Truncada su gesta, Tulio Arcos deviene, como Alberto Soria, otro expatriado de Venezuela.  Pero a diferencia de Ídolos rotos, donde el Finis Patriae cierra la novela, en Sangre patricia abre lo que, como en De sobremesa (1895) de José Asunción Silva, es ante todo un precioso libro de viaje. Recorre entonces Tulio un itinerario de duelo por lugares de la Europa que no pudo compartir con la novia fallecida en la travesía transatlántica: desde el «sollozo de las cosas» que esperaban a los amantes en el apartamento parisino de Avenue Montaigne; pasando por la romántica primavera de Niza, trocada en luctuosa estación de frustraciones; hasta «la glauca superficie casi inmóvil del Adriático», contemplada por Tulio desde la terraza de un café en el Lido, en escena extática del modernismo venezolano.

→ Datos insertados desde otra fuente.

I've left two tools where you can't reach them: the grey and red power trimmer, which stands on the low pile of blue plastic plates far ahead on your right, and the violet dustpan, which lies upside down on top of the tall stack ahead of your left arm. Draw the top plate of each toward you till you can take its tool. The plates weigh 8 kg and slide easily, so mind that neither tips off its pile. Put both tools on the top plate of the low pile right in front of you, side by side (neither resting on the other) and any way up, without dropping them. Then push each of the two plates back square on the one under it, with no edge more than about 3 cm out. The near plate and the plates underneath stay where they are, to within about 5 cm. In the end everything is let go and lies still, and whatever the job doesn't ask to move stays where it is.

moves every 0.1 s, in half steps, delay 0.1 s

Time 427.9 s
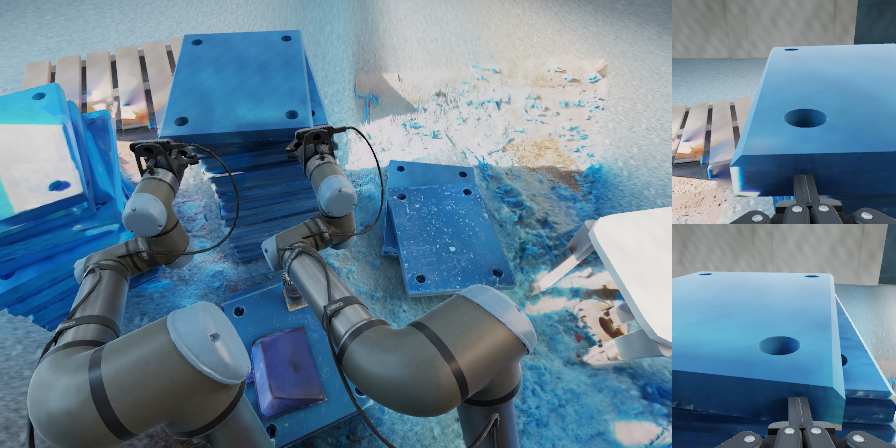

«Vivir en Europa, pasearse por las loggias de Florencia y amar heroínas dannunzianas parecía la solución de aquellos personajes pálidos y nerviosos de Díaz Rodríguez», sentenció Picón Salas en Suma de Venezuela (1949). Porque más que una corriente literaria, el modernismo retrató, para don Mariano, un conjunto de temperamentos. Pero ni siquiera en las refinadas ciudades de la Europa latina encontró alivió el temperamento de Tulio: respondiendo al título original de la novela, arrójase al piélago que mece las Uvas del trópico, exiliándose en las ensoñadas ciudades del fondo del mar.